The terms of the Restated Plan are substantially the same as the original Executive Retention and Severance Plan, except that the Restated Plan provides that service to the Company after September 30, 2024 will not factor into the calculation of a Participant’s Base Salary Severance Period. The Participant’s Base Salary Severance Period will be fixed at the greater of (i) eighteen months for a Chief Executive Officer or twelve months for an Executive Officer, and (ii) the Base Salary Severance Period equal to one month for each full or partial year of the Participant’s employment that was completed on or prior to September 30, 2024.
Further, in the event of acceleration of equity awards under Section 5.2(f) of the Restated Plan, time-based vesting Restricted Stock Units shall be settled in full, and performance shares, performance stock units and similar stock-based compensation awards with multiple potential vesting levels shall, depending on the applicable level of performance, be settled at the greater of: (i) the target level of performance, or (ii) the applicable level of performance attained through the date of termination of employment.
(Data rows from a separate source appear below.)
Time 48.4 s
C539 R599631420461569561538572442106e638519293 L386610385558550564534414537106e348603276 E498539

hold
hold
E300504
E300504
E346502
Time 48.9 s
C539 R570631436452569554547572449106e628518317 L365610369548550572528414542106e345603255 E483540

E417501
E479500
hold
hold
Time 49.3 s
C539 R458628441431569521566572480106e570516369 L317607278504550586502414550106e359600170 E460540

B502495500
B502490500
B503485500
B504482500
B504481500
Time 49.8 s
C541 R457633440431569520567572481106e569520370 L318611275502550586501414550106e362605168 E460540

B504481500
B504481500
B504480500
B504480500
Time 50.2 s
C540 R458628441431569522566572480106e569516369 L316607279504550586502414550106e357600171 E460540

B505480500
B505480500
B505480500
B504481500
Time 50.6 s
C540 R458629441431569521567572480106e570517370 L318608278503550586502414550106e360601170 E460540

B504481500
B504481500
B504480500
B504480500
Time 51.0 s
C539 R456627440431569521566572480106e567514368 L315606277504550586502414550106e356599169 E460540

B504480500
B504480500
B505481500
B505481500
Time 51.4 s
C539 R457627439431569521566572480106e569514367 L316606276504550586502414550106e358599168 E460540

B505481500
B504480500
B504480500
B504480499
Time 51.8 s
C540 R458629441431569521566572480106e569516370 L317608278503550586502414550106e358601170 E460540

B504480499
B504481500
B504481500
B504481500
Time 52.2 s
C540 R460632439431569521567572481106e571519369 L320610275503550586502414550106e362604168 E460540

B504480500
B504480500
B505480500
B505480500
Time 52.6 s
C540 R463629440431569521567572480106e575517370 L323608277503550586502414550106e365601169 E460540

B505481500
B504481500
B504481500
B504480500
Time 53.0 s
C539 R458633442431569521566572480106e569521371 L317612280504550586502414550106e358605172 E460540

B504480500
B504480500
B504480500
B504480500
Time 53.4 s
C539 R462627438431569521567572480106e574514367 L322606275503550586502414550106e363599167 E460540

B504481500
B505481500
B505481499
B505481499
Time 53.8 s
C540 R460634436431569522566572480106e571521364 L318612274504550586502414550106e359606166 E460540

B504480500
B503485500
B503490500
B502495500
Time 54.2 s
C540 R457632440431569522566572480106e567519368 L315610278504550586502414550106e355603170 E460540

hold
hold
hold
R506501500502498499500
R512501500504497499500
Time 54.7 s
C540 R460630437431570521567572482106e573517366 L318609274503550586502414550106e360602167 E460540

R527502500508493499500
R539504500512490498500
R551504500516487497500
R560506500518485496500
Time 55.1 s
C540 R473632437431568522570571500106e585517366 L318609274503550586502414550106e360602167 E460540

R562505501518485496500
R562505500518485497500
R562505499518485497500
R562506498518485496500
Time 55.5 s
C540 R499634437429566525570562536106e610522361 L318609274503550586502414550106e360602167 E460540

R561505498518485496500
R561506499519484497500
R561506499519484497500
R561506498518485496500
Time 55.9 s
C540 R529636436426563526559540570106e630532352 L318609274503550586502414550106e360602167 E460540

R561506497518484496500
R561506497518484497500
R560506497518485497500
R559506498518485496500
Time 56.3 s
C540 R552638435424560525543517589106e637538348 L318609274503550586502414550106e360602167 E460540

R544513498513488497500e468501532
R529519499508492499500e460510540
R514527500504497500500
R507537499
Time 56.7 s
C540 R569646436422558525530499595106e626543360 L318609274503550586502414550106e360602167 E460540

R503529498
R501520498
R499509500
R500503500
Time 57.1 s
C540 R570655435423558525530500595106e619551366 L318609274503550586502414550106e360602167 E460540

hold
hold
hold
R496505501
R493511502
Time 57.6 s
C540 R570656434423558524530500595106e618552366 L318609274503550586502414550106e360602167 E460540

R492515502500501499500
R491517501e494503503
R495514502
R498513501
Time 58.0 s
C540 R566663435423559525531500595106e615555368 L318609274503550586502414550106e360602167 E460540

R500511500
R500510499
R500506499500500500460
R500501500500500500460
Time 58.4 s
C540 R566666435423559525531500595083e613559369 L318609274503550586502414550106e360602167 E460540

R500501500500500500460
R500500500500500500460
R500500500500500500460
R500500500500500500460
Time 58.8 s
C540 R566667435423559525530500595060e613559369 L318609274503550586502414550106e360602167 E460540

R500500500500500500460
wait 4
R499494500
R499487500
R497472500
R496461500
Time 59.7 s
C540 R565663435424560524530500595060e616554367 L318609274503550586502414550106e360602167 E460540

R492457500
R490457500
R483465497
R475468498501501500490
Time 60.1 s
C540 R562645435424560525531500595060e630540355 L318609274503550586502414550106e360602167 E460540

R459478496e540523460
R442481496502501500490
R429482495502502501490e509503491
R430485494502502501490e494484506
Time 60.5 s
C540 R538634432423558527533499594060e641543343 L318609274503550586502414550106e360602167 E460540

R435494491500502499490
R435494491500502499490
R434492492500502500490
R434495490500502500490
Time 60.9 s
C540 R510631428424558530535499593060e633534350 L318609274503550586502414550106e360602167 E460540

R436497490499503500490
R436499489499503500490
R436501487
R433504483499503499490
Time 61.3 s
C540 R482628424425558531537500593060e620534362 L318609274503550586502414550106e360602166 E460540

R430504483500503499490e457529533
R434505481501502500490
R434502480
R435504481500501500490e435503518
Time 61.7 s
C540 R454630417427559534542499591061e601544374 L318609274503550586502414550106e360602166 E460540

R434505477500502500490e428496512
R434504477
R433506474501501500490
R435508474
The Restated Plan expires on September 30, 2027.
The description of the Restated Plan in this Current Report on Form 8-K is qualified in its entirety by reference to the full text of the Restated Plan filed as Exhibit 10.1 hereto, which is incorporated herein by reference.
Item 5.07 Submission of Matters to a Vote of Security Holders.
The Company held its annual meeting of stockholders on August 22, 2024. At the annual meeting, the matters set forth below were submitted to a vote of the Company’s stockholders. The final tally of shares voted for, against or withheld, as well as the number of abstentions and broker non-votes, as to each such matter, where applicable, are set forth below.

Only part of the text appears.